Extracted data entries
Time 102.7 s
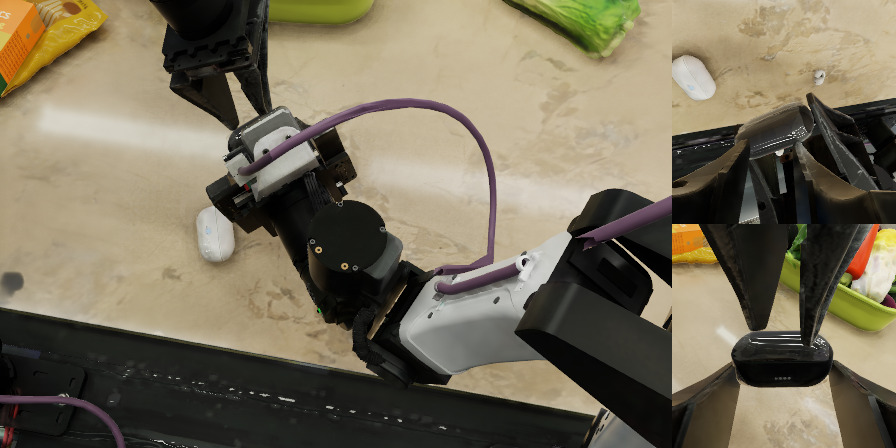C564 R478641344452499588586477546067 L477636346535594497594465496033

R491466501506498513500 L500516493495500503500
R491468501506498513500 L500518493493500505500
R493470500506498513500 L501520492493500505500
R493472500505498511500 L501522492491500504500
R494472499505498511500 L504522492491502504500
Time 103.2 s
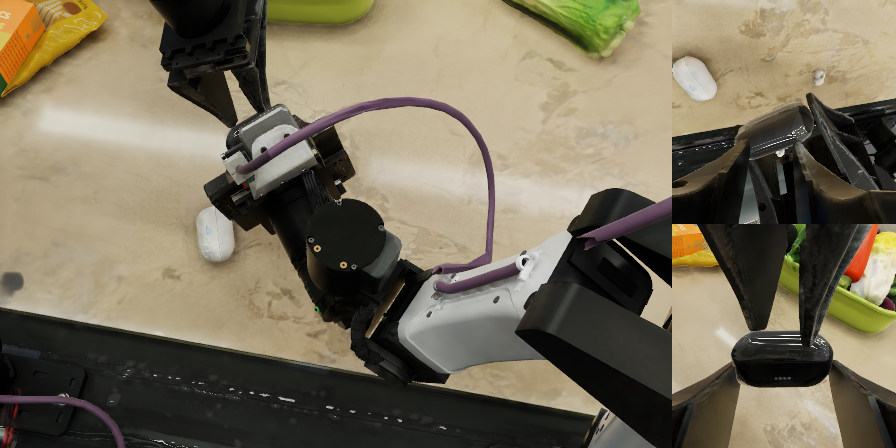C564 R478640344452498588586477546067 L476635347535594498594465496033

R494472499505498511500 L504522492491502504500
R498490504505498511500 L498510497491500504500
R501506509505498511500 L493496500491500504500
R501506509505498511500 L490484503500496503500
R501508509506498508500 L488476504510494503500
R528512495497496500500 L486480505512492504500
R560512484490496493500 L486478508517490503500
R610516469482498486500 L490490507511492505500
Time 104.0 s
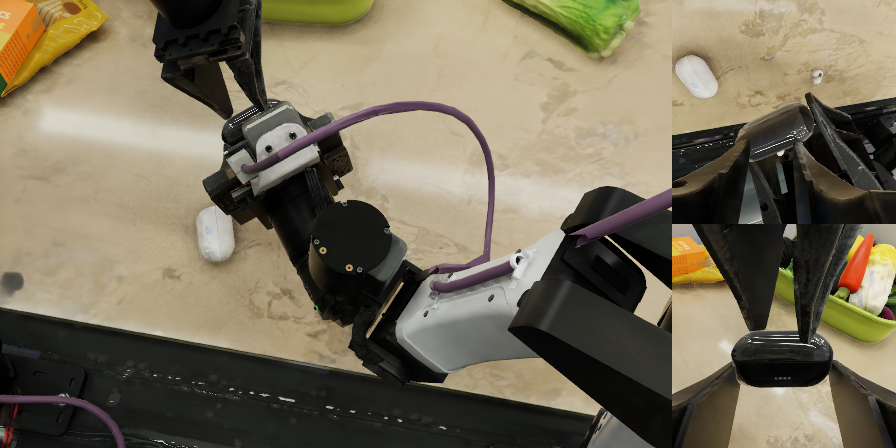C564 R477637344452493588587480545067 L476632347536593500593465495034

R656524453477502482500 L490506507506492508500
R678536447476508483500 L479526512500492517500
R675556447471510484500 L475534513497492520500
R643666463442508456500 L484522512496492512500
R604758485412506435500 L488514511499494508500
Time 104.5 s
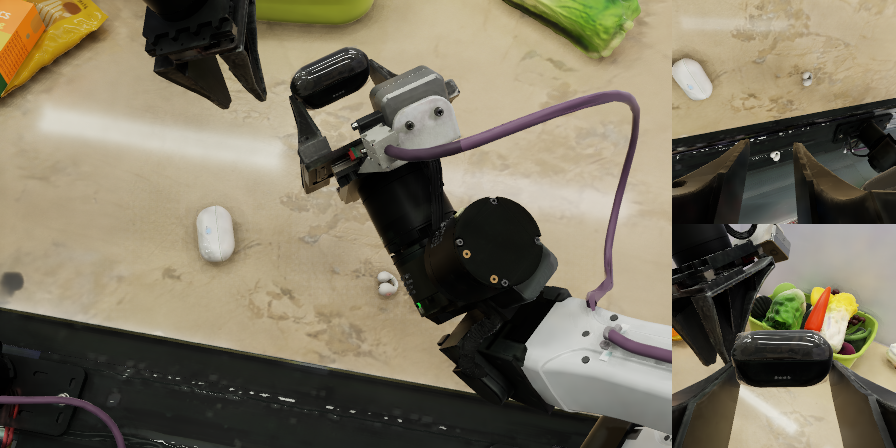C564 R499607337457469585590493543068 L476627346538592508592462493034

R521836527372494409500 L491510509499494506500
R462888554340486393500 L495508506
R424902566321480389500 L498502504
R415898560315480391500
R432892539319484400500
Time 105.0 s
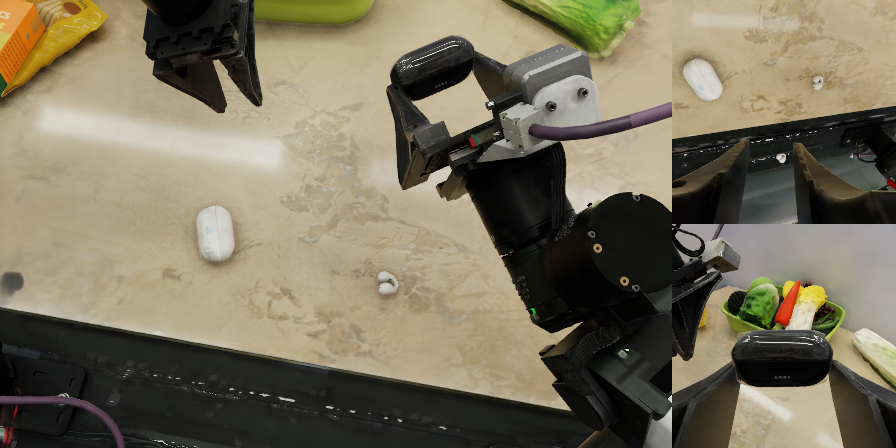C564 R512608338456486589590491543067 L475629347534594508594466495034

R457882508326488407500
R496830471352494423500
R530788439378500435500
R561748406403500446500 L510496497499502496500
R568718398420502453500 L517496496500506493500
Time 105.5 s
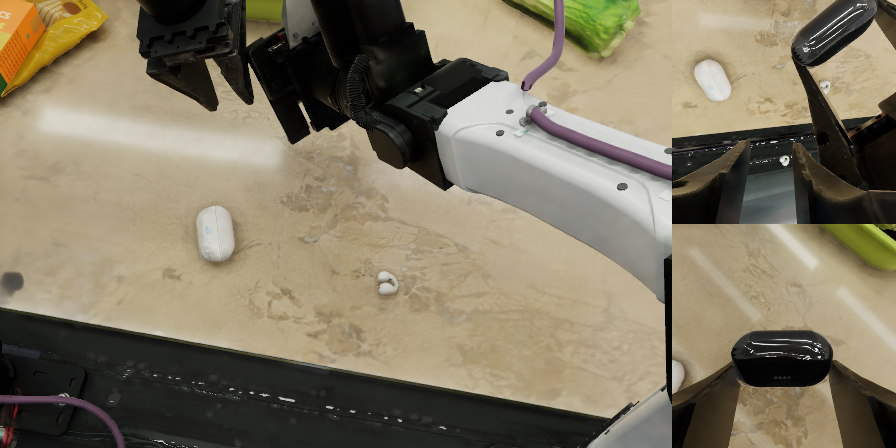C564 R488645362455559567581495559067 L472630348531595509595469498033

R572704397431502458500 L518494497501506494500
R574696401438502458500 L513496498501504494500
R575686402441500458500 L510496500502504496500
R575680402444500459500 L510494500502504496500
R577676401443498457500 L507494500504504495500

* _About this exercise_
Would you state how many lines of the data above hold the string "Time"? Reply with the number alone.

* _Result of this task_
6